When a person dies, it is natural that a grieving friend or relative may want to access your emails for sentimental reasons or, more practically, to settle financial and business issues.  Most companies have “terms of service” agreements which prohibit anyone from accessing accounts that aren’t theirs. Facebook will memorialize accounts by allowing friends to continue to view photos and posts after a person dies.  Yahoo users agree that their account expires upon death.   One father recently made national news when Yahoo refused him access to his deceased son’s email account.  His son was a marine in Iraq and his family wanted to use his emails to create a memorial.  Only after a probate judge issued an order requiring Yahoo to provide the information did the family receive a CD with the data. 
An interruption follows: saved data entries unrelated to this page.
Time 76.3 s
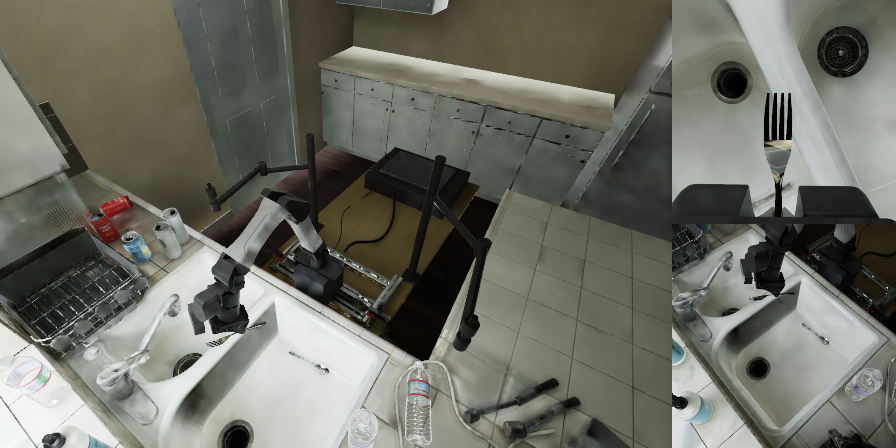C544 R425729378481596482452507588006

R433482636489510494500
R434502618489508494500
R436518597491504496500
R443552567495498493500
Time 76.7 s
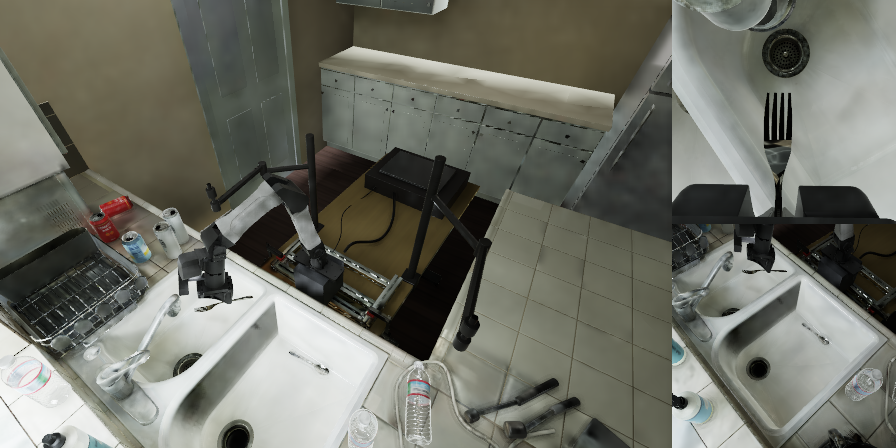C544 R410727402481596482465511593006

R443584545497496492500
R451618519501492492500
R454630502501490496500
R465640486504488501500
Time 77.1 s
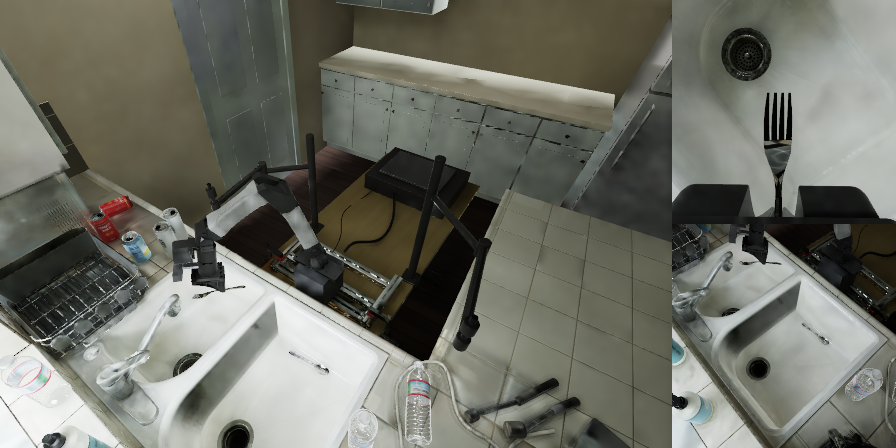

As part of your estate plan, you should decide if you want your spouse and children reading all of your emails.  If not, perhaps you should appoint an email executor to delete them all upon your death.  Lawyers, physicians, and other professionals must be particularly careful as posthumous disclosure of confidential client communications may constitute a breach of duty and result in liability even after death.
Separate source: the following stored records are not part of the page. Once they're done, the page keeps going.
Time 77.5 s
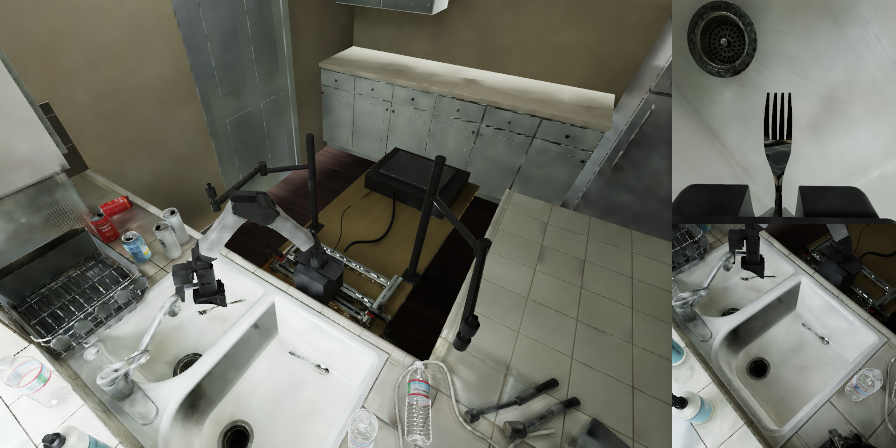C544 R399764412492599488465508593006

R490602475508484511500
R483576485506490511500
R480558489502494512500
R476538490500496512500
There is also the issue of what happens to acquired digital assets.  The average American owns more than $37,000 in digital assets—eBooks, ITunes, movie downloads, etc.  Can you bequeath these assets to beneficiaries?  Why not?  But you can’t do it without passing on the password to your intended recipient.

You might say, “there should be a law on this.”  It is likely there will be one soon.  The Uniform Law Commission recently put together a committee on this very issue. Their proposed laws are not to be released for at least one year. 

In the meantime, what can or should you do?

1.  Make an inventory of your social media passwords, emails, shopping sites and all other on-line accounts such as credit card or bank accounts.  You probably have more than you think and you should have this information all in one place anyway.

2.  Have your attorney draft a specific clause in your will/trust to allow a designated person the power to access, handle, distribute or dispose of your digital assets and control all passwords upon your death or incapacitation.  The more specific the better.

3.  Consider using an on-line service such as “Legacy Locker,” which is a website that allows you to deposit your digital property and passwords and will let you grant access to friends and family when you die or become incapacitated. 

4.  Make your wishes and plans known to your loved ones to ensure that what you plan is actually executed as you wish.

I saw a t-shirt the other day that read, “What happens in Vegas stays on Facebook.”  It is a bit disturbing to me that, when I finally meet my maker, my friends will continue to “like” my photos and posts into the future.  I also find it concerning that someone could read all of my emails–some of which were probably carelessly worded and flippantly sent.  That’s why I am coming up with a plan to keep these matters private when I am no longer able to log on!